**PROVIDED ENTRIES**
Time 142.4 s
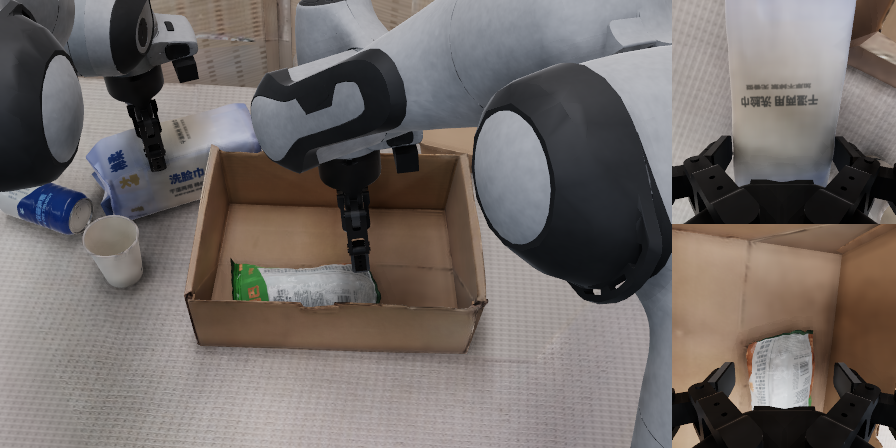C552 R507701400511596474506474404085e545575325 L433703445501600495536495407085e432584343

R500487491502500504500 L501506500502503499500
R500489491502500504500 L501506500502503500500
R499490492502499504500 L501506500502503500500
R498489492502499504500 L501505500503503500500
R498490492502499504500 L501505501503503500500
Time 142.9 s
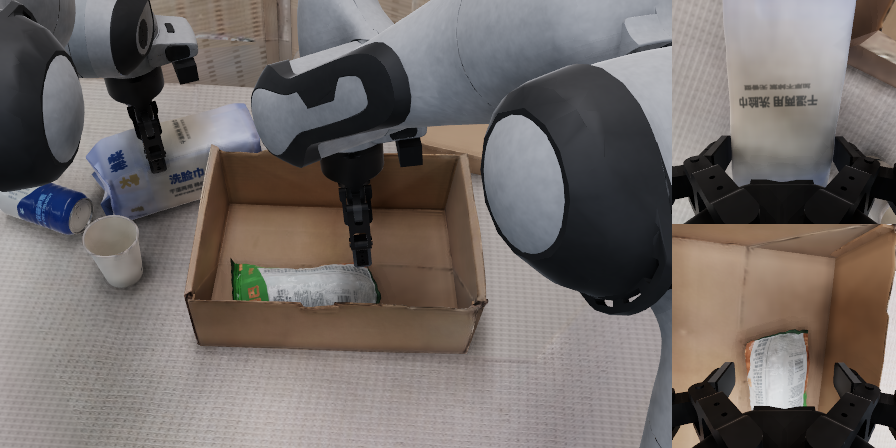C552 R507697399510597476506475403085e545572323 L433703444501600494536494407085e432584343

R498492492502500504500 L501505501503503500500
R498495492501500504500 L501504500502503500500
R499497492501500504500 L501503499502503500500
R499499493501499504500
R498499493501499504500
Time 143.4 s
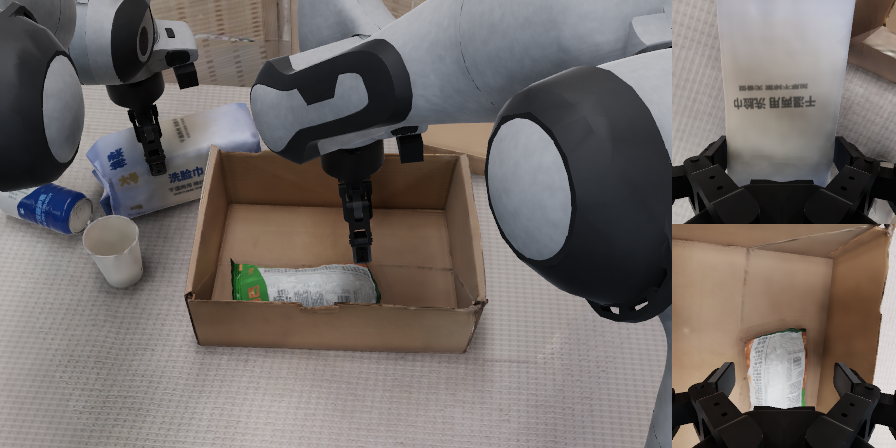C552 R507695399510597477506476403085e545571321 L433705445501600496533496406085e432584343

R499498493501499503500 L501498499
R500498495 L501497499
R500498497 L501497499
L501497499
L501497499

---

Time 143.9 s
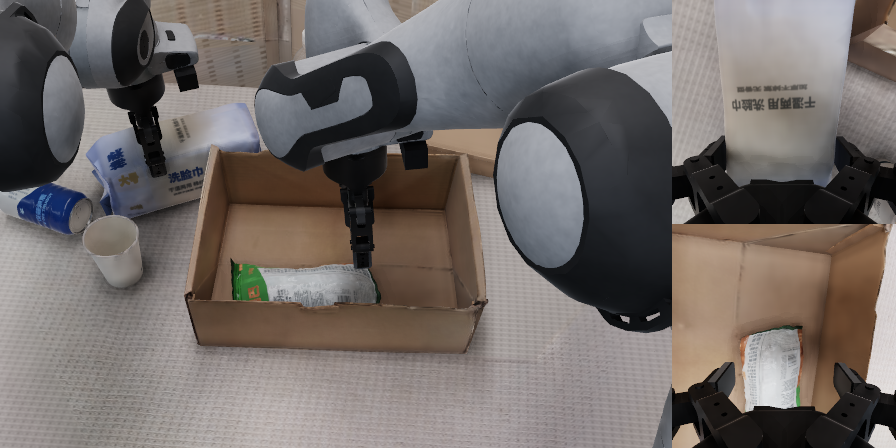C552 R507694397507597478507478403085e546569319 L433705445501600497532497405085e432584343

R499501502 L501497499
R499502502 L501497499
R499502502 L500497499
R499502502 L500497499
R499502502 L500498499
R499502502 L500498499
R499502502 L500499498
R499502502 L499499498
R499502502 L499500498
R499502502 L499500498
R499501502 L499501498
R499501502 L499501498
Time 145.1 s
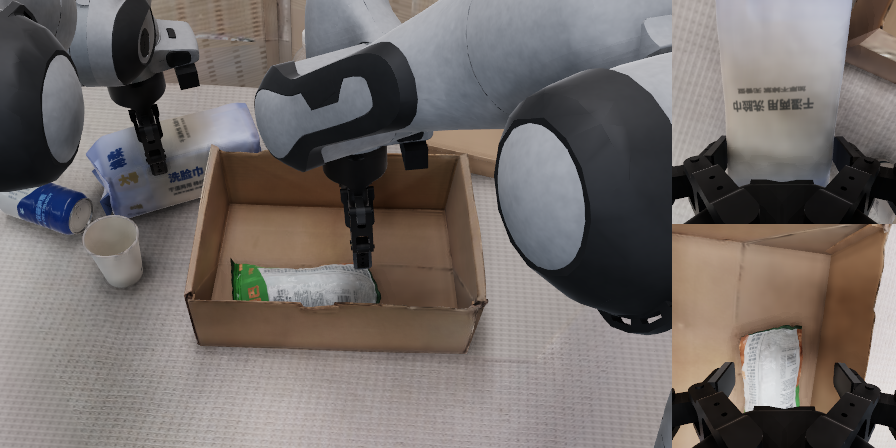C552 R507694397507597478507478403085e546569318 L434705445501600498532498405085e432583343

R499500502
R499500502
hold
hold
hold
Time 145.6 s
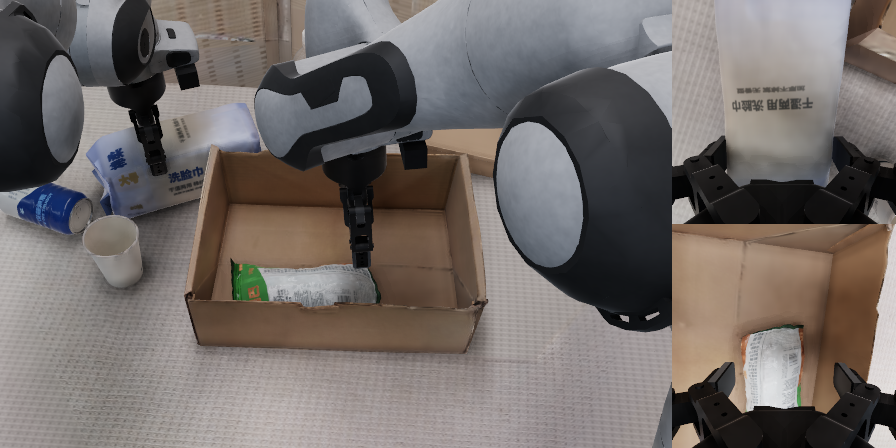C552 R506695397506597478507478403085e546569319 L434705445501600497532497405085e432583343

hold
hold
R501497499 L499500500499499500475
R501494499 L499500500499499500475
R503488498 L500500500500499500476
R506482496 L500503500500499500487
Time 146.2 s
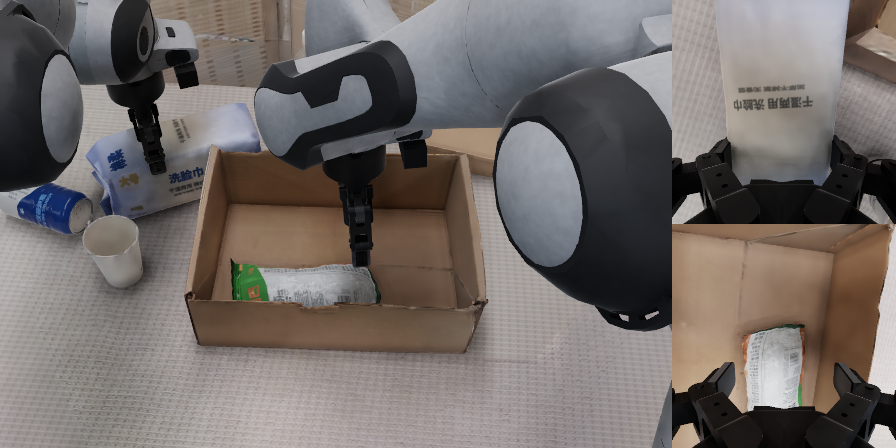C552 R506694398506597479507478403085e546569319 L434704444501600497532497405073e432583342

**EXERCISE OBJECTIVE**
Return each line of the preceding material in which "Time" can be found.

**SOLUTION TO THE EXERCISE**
Time 142.4 s
Time 142.9 s
Time 143.4 s
Time 143.9 s
Time 145.1 s
Time 145.6 s
Time 146.2 s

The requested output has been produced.